Areas inside the levee system did not fare much better. The storm refused to weaken at first, as it passed over land, and before long the wind was knocking down buildings in cities like New Orleans and Houma that are far from the gulf; electricity went out and stayed out at a hospital in Thibodaux, forcing nurses to ventilate Covid-19 patients by hand. In the town of Lafitte, a shrimp fisherman named Ronald Dufrene watched from his shrimp boat as water overtopped the local levees and rushed chest-deep into the town. Elsewhere, along the Mississippi River, water sloughed over the levees in at least three places, filling up towns like LaPlace and trapping residents inside their homes.

In New Orleans, at least, the Army Corps levee structure held up, but other infrastructure failed. Several electrical transformers blew early in the day, and the Entergy transmission tower that provides power to almost the entire city collapsed into the Mississippi River later in the evening, which could leave the entire city without electricity for days, if not weeks. The loss of power also deprived the city’s water pumps of the energy they needed to push rainwater out of the city, which forced the local board to rely on what it called “self-generated power” and a single turbine. As the night wore on, the water kept rising. It was still unclear by morning how long it would take to restore power.

While the full toll of the storm remains to be seen, it’s not too early to perceive the broader lesson here: We now live in a world for which our current ways of building and living are inadequate. We have underestimated the risk posed by disasters like hurricanes and wildfires, and we must now rethink our relationship to the natural forces that terrorize marginalized communities like Naquin’s. The culprits in this crime, and the entities that by all rights should pay for its restitution, are the fossil fuel companies, and the oil majors in particular.

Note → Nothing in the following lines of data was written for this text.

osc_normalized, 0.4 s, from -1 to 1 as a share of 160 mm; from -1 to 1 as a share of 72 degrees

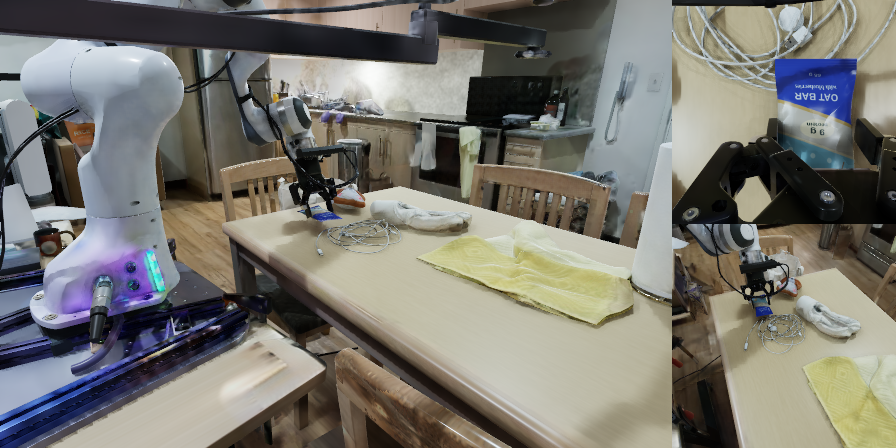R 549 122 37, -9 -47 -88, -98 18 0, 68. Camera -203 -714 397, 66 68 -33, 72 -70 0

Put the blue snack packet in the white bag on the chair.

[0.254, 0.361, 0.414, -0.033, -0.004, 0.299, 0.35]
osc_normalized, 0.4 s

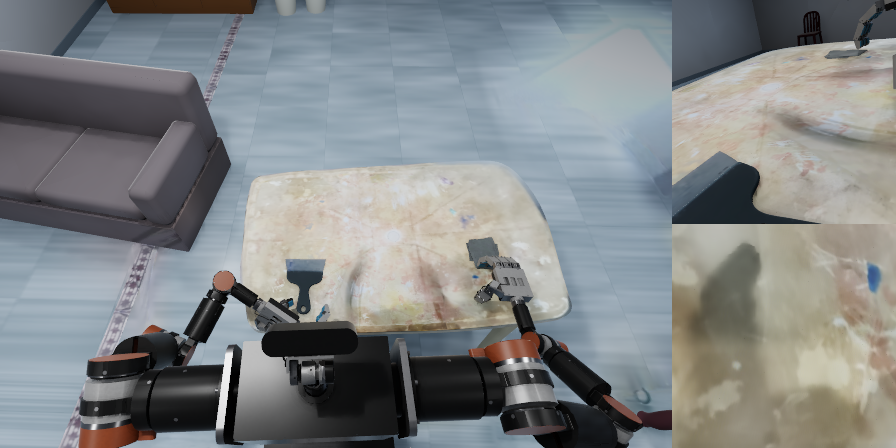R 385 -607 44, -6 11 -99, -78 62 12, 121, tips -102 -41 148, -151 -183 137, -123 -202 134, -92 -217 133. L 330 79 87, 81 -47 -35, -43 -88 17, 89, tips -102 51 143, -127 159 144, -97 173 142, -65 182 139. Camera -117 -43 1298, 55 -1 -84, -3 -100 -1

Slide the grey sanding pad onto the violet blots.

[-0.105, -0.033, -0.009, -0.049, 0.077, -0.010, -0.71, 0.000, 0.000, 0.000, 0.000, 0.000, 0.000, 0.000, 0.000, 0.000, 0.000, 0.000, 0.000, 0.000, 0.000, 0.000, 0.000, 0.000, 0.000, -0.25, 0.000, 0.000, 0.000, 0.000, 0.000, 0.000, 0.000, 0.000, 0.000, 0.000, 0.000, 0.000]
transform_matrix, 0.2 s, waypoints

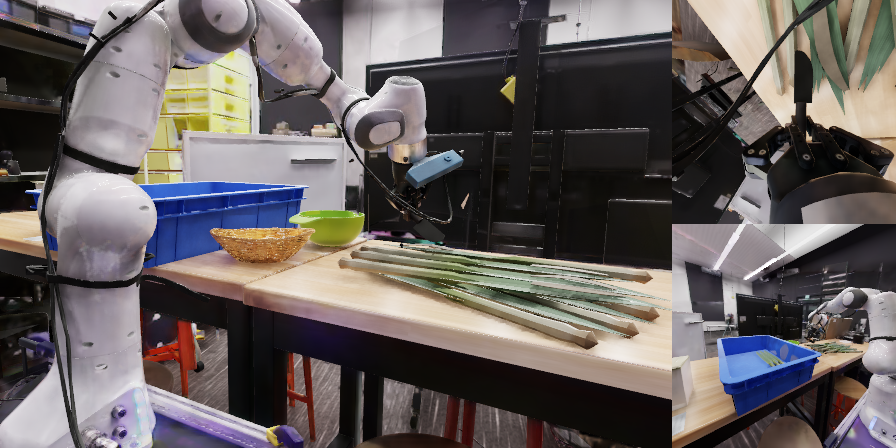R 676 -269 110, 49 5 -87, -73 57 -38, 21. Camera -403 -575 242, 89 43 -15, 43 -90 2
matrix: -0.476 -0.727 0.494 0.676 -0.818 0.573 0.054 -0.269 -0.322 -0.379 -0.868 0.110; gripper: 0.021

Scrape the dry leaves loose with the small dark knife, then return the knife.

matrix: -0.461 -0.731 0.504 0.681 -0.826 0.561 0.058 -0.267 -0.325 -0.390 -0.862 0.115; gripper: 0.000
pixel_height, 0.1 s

The brutal irony of the whole affair is that these companies still enjoy incredible status in Louisiana. Ida made its earliest landfall at Port Fourchon, a marine complex that services about 20 percent of the nation’s oil supply; given the potential for hurricane damage to affect gas prices, it is a safe bet that officials will devote extensive early resources to restoring the port’s operations. Although most oil production in the region has moved offshore, Louisiana is still a stronghold for the petrochemical industry, and the swath of land the hurricane traversed is home to an estimated 600 refineries and chemical plants; there are dozens of these plants along the spine of the Mississippi River in Plaquemines Parish and hundreds more in “Cancer Alley,” the cluster of polluted refinery towns between New Orleans and Lafayette. Even in a place like Pointe-Aux-Chenes, many people work for the fossil fuel industry in some capacity, for instance on the tugboats that bring oil barges up the Mississippi.

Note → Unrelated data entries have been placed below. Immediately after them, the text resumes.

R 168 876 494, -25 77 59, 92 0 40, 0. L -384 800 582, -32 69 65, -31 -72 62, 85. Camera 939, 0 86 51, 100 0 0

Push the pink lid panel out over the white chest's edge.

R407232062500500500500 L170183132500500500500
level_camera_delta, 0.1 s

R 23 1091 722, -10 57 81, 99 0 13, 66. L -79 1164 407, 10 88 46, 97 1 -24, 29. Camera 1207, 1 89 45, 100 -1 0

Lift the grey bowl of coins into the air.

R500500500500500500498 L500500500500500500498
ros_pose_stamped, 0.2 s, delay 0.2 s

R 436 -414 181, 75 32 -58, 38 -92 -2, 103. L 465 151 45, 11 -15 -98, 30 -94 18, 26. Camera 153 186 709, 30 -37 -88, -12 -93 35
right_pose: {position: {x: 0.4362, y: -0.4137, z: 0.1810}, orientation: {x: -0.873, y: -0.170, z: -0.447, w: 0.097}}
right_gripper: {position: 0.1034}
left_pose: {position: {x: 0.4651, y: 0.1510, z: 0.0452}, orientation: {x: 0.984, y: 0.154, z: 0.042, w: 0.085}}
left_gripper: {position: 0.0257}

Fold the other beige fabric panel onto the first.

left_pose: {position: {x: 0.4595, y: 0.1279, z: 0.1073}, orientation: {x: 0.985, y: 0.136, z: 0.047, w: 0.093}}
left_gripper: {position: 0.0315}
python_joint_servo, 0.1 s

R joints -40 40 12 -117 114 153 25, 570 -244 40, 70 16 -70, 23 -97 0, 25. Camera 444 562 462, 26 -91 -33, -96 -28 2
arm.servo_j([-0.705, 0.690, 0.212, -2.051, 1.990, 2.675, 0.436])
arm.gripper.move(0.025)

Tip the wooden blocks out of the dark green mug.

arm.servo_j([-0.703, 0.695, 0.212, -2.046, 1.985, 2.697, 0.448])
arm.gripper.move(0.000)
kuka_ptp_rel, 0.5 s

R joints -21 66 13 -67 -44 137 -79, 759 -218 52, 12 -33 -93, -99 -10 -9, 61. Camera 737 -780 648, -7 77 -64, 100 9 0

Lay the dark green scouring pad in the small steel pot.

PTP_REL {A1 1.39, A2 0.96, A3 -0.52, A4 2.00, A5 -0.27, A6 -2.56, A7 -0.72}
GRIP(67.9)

That the same people who lived and worked under the yoke of the fossil fuel industry for more than a century should now reap the consequences of that industry’s negligence is a manifest injustice. In the coming weeks, we will hear a great deal about building back better, about the need to restore our infrastructure and harden it for future climate disasters. And we do need to do that. But the pointed, historically specific nature of Ida’s devastation should make us rethink what we mean by recovery. We need to interrupt a vicious cycle of climate cause and effect, a feedback loop that is more extreme in Louisiana than almost anywhere else. If we restore every house and every levee, and we leave untouched the industries that polluted the world in the first place, to what extent can we really say we have “built back better”?